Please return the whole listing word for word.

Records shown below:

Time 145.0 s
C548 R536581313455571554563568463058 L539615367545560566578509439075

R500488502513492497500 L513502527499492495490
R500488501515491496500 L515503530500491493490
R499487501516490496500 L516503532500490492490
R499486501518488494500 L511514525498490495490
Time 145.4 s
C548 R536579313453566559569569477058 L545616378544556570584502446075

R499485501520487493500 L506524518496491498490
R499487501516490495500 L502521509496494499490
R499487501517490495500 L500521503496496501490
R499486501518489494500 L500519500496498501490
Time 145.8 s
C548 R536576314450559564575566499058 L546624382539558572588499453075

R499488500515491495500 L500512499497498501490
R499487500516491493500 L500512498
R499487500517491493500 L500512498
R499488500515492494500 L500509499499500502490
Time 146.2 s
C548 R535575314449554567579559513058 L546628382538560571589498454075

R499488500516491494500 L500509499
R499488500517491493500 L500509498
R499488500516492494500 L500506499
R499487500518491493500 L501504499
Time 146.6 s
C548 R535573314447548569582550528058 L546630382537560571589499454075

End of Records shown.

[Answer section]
Time 145.0 s
C548 R536581313455571554563568463058 L539615367545560566578509439075

R500488502513492497500 L513502527499492495490
R500488501515491496500 L515503530500491493490
R499487501516490496500 L516503532500490492490
R499486501518488494500 L511514525498490495490
Time 145.4 s
C548 R536579313453566559569569477058 L545616378544556570584502446075

R499485501520487493500 L506524518496491498490
R499487501516490495500 L502521509496494499490
R499487501517490495500 L500521503496496501490
R499486501518489494500 L500519500496498501490
Time 145.8 s
C548 R536576314450559564575566499058 L546624382539558572588499453075

R499488500515491495500 L500512499497498501490
R499487500516491493500 L500512498
R499487500517491493500 L500512498
R499488500515492494500 L500509499499500502490
Time 146.2 s
C548 R535575314449554567579559513058 L546628382538560571589498454075

R499488500516491494500 L500509499
R499488500517491493500 L500509498
R499488500516492494500 L500506499
R499487500518491493500 L501504499
Time 146.6 s
C548 R535573314447548569582550528058 L546630382537560571589499454075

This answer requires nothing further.